I think it is abhorrent, shocking.

Were you surprised by it?

I was surprised by it, because in this case, I never saw anything that would indicate that. I haven’t spoken to Jesse about it, as we haven’t really spoken that much in years. As part of the scene — I don’t mean outside of it being a band they looked up to, I mean being one of the kids in it — I don’t know how to not be offended by it. First, I was a fan in that scene, then I was somebody that people were fans of. I remained a fan in that scene too. We had a trust.

There was a morality to it.

I felt that’s what made us different than other scenes.
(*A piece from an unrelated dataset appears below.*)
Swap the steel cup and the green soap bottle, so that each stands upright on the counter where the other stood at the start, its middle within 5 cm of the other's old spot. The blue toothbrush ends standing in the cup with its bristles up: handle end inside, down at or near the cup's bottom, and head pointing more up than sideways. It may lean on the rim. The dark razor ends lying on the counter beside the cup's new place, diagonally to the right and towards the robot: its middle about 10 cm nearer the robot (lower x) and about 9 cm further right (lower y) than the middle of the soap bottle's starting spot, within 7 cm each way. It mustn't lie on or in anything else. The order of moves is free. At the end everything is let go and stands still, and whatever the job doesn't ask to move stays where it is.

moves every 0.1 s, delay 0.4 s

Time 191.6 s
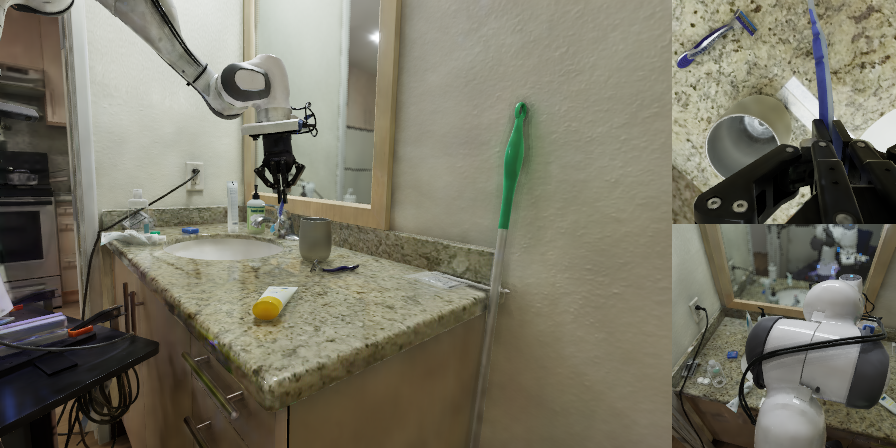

We were the answer to the rock ’n’ roll cliché, I thought.

Have these topics been an active subject of conversation between you and your peers?

Well, between me and my friends.

What about people who are in the scene in some form or another?

No, it seems uncomfortable when I’ve tried to talk to some of them about this. They seem as concerned, but I think that nobody knows how to come to grips with the idea that our scene was a place that something like this could happen. It’s shameful. I don’t want to believe that my part of the circle of fans were treated that way or felt that way at shows. I feel like we’re there to take care of each other.

That’s what the ethics of a scene really should be.

Like if I see a fight break out, I’ll stop the show and say, “Stop the fight. Is everyone O.K.?” It’s our responsibility — not just the bands, anybody that’s proactive in the scene — it’s our collective responsibility to say, in all situations, “Are you O.K.?” I just didn’t know I had to say it about this stuff. I didn’t know.